I've been using LLVM 3.9 on my branch, including some patches to get rid of some PTX-specific bugs. I guess Upgrade to LLVM 3.9 #19123 is bound to happen before, at which point including some extra patches shouldn't hurt?
The next obvious change is to enable the PTX back-end in the default build of LLVM. I'm not sure how hard we try to keep libLLVM small (vs. eg. the effort to keep sysimg small), but FWIW enabling the PTX target next to X86 increases the LLVM library file size from 36624 to 37664 kB (Linux x64), a mere 3% increase.
Lastly, CUDAnative.jl uses LLVM.jl, which wraps and extends the C API. This requires llvm-config as well as the LLVM headers, both of which aren't part of the binary build. @vtjnash suggested creating both a regular build tarball, and a extras or tools archive containing non-critical headers and tools (this could also include, eg., libclang for Cxx.jl).

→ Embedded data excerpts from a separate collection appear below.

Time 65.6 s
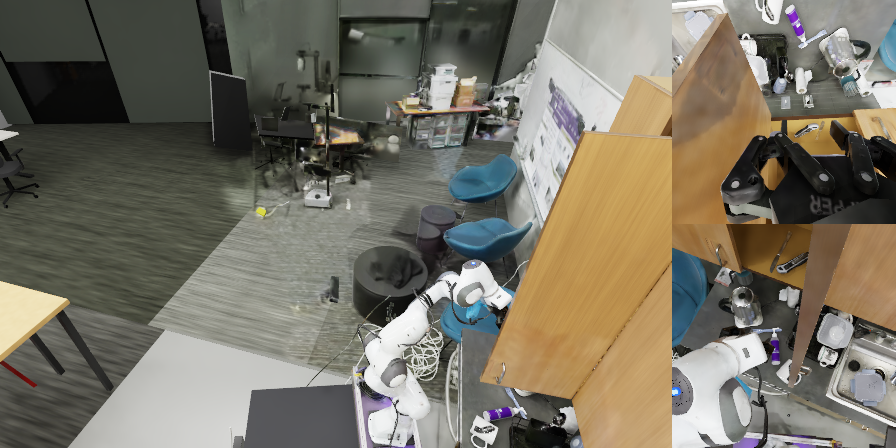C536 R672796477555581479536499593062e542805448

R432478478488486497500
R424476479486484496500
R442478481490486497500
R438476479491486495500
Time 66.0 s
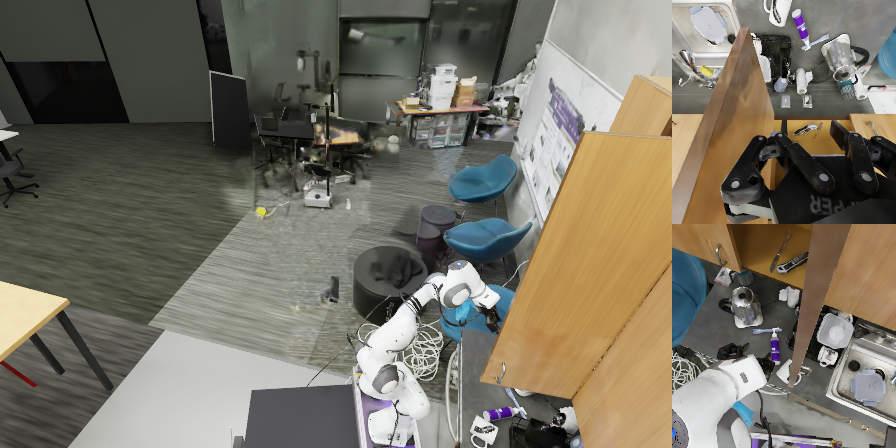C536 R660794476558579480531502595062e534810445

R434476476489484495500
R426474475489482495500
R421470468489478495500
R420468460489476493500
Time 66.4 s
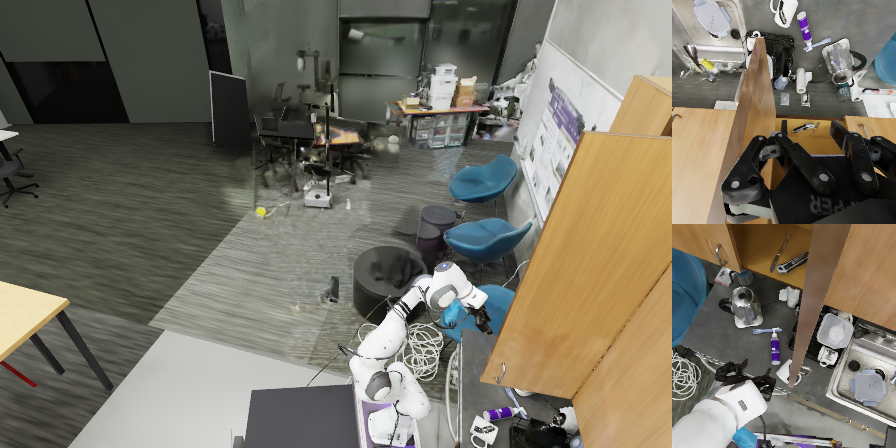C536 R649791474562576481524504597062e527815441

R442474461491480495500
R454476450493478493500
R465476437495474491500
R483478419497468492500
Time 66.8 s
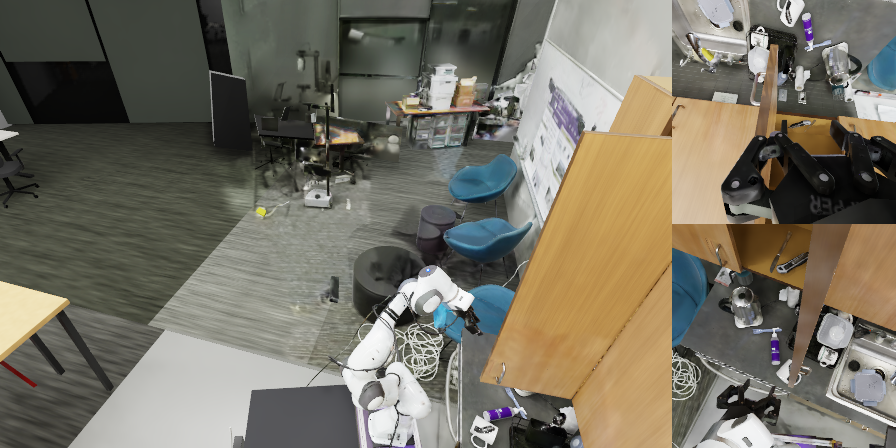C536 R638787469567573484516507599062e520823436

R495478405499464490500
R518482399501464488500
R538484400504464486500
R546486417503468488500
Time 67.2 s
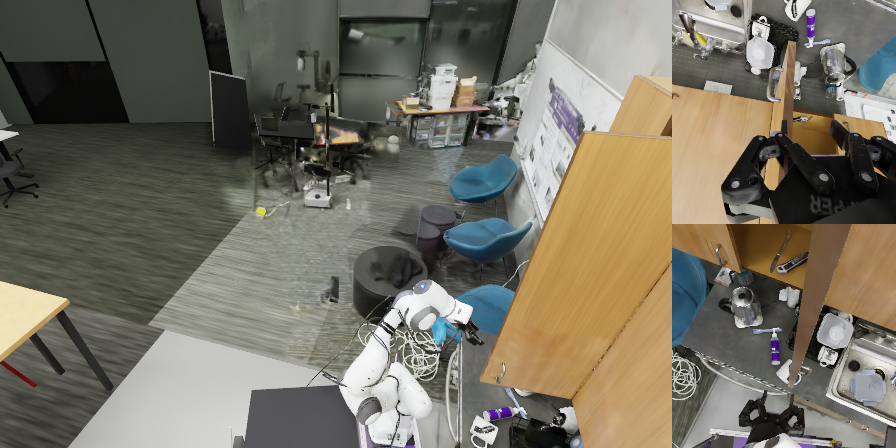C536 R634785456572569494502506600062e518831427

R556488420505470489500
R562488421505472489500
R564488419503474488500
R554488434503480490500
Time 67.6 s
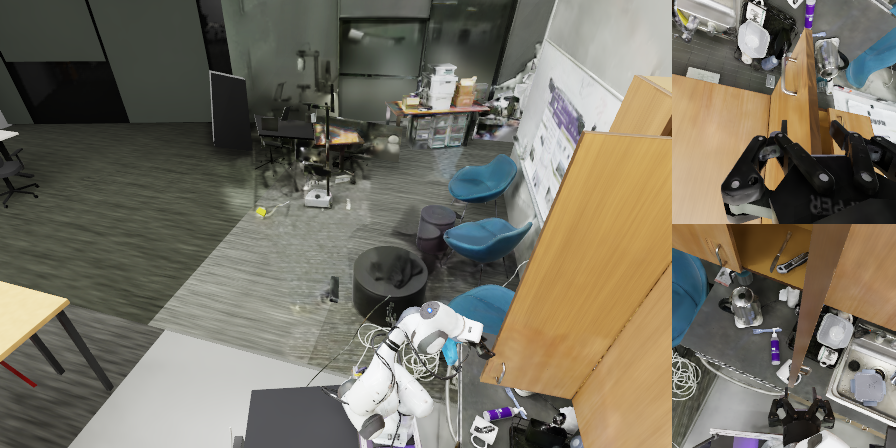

cc @vchuravy @tkelman @staticfloat

Added a tentative 0.6.0 milestone, it would be nice to have experimental GPU support in that version.
But I haven't been on the triage calls, so please change if that has already been decided against.

The text was updated successfully, but these errors were encountered:

tkelman · 2016-11-11T14:25:49Z

I don't think we should be adding "nice to have" to the milestone if we plan on feature freezing next month. If this can be made to work and doesn't break anything or make the binaries that noticeably larger, we can do it, but I wouldn't consider it release blocking. In terms of llvm-config and headers for packages, I think the packages are going to need to figure out how to build and distribute binaries for the platforms they want to support. I don't want the base buildbots being responsible for providing package binaries for anything beyond "stdlib." There's not enough bandwidth or S3 budget for providing to all packages so we have to say no to some, and then you get into playing favorites - what conditions qualify a package as "important enough" to provide binaries for? I think the only sensible answer for that is if it's in the future stdlib then it qualifies, if it isn't then it doesn't.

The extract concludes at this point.